The Week That Was: The Big Stories in Indian Country
It's our roundup of all the big news coming out of Indian country:
• ERDRICH HONORED: Ojibwe author Louise Erdrich won the National Book Award for fiction for The Round House, her 14th novel. "This is a book about a huge case of injustice ongoing on reservations," she said in accepting the award. "Thank you for giving it a wider audience." She delivered part of her acceptance speech in Ojibwemowin.
• GOT MOCS?: Native American Heritage Month rolled on, with November 15 dubbed "National Rock Your Moccasins Day" -- and thousands did, taking to Facebook and Twitter to display themselves proudly wearing stylish Native footwear.
• FAREWELL CAT: The body-modification enthusiast Dennis Avner, who adopted the name "Stalking Cat" to go with his feline appearance, died at the age of 54 in what reports called an apparent suicide. Avner had Lakota and Huron heritage, and said that his transformation was his effort to embody his animal totem, a tiger. On the ICTMN Facebook page, many readers expressed sympathy. "RIP to a man who pusued his internal spirit," one wrote, "and to those who judge, may you one day understand."
• FACE OF THE FUTURE: Eight-month-old Mary Jane Montoya, whose father is a descendant of the Yokut Mono Tribe, was named the newest Gerber baby. First stop for the famous infant was New York City and the TODAY Show, where the family met the original Gerber baby, Ann Turner Cook, who is now 85, and was interviewed by Natalie Morales. Cook "has that same look and that same twinkle in her eye. She’s super sweet," said Sara Montoya, Mary Jane's mother. "They were so nice and so open to talk to us and let us know what it was like for her to be the icon of the Gerber baby."

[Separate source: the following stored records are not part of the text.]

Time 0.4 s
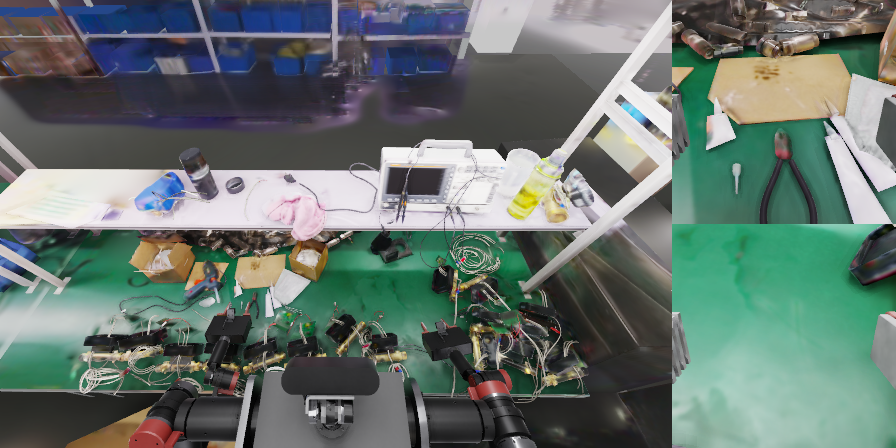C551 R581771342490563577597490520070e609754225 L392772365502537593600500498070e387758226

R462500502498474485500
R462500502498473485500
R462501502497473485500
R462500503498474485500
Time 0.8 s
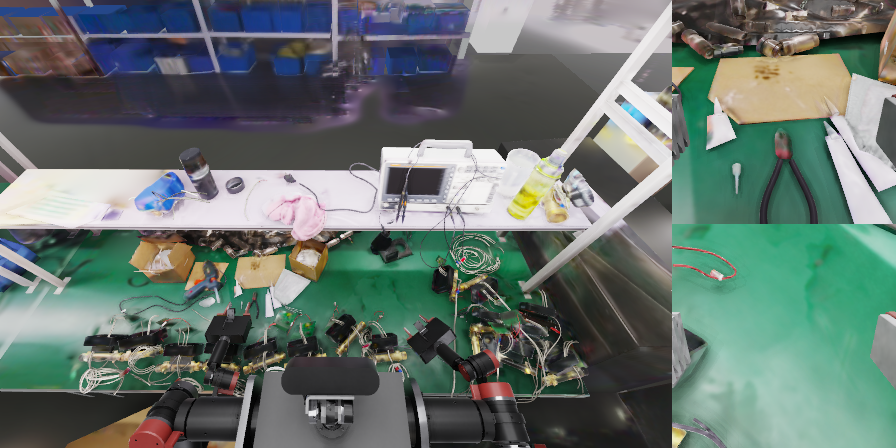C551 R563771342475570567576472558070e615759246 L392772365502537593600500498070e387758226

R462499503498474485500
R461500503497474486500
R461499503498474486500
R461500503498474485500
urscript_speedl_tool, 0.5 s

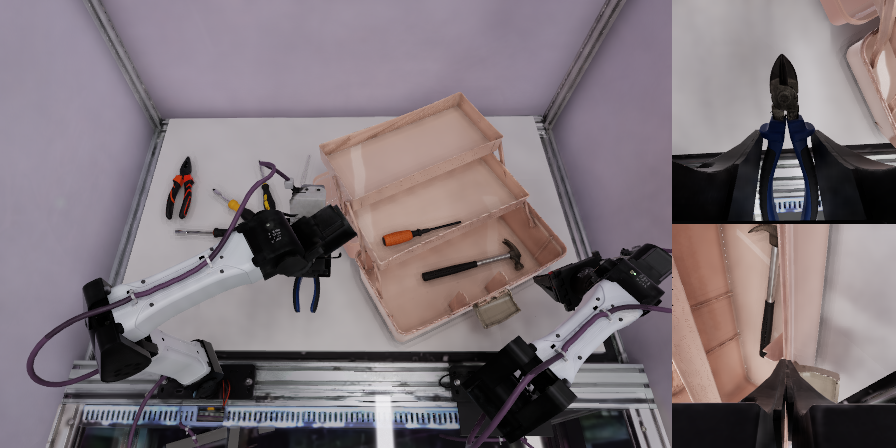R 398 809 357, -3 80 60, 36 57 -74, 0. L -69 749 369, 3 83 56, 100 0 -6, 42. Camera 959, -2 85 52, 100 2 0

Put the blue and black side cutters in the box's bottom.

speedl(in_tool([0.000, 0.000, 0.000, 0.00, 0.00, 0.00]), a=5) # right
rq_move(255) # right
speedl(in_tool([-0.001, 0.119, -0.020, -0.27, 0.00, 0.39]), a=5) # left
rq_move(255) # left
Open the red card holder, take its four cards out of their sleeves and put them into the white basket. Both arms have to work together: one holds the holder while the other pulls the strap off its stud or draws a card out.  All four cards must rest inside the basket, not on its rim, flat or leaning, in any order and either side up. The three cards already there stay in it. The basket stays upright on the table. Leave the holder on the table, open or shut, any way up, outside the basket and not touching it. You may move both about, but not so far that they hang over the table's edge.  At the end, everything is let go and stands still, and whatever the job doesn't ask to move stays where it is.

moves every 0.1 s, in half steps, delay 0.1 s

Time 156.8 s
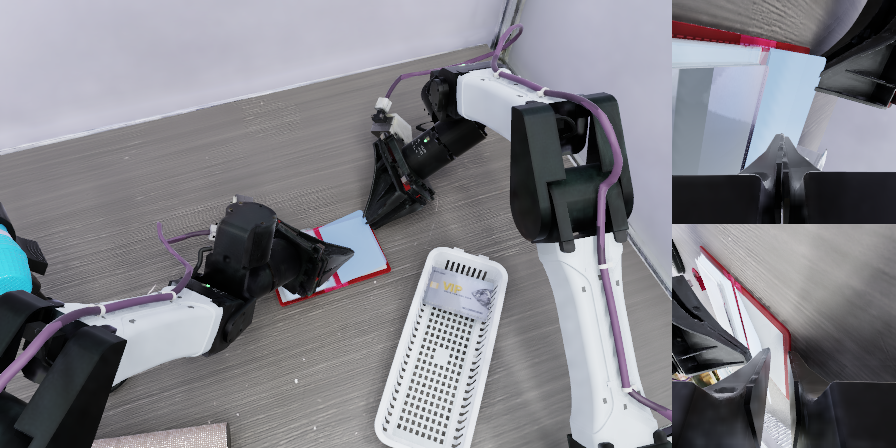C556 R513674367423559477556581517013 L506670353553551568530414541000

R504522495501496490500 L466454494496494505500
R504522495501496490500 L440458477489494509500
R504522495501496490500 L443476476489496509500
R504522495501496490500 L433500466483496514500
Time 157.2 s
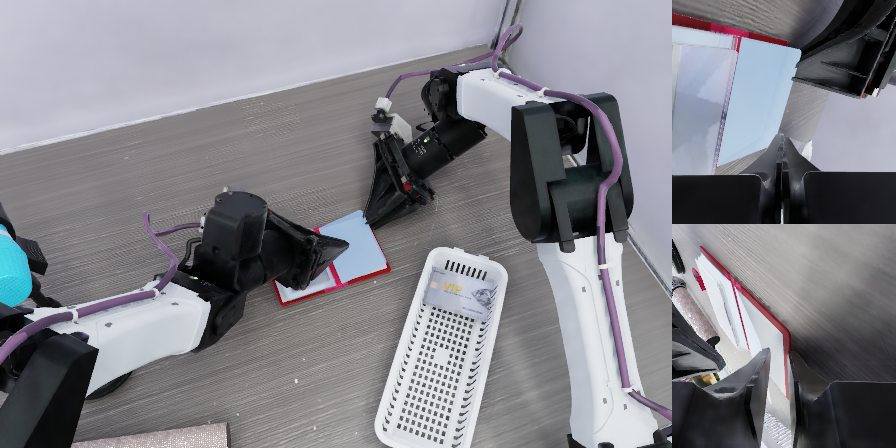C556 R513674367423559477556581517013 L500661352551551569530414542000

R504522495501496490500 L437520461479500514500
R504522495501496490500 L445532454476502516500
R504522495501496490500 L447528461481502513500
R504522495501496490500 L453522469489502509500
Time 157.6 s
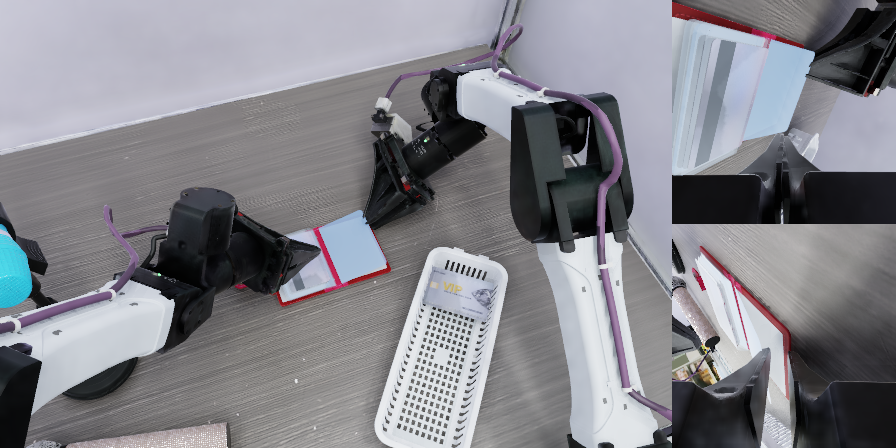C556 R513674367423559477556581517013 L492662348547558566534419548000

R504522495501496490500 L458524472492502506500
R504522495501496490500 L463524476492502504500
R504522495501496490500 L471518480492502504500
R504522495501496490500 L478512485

• INSENSITIVE IN UNMENTIONABLES: Victoria's Secret, in hot water over photos of Karlie Kloss wearing a feather headdress on the catwalk of its annual Fashion Show, apologized. The lingerie maker said that shots of the supermodel in the controversial garb would be edited out of the TV broadcast, which airs December 5. But damage was nonetheless done, at a particularly bad time of year -- as Sasha Houston Brown remarked, "Nothing Says Native American Heritage Month Like White Girls in Headdresses".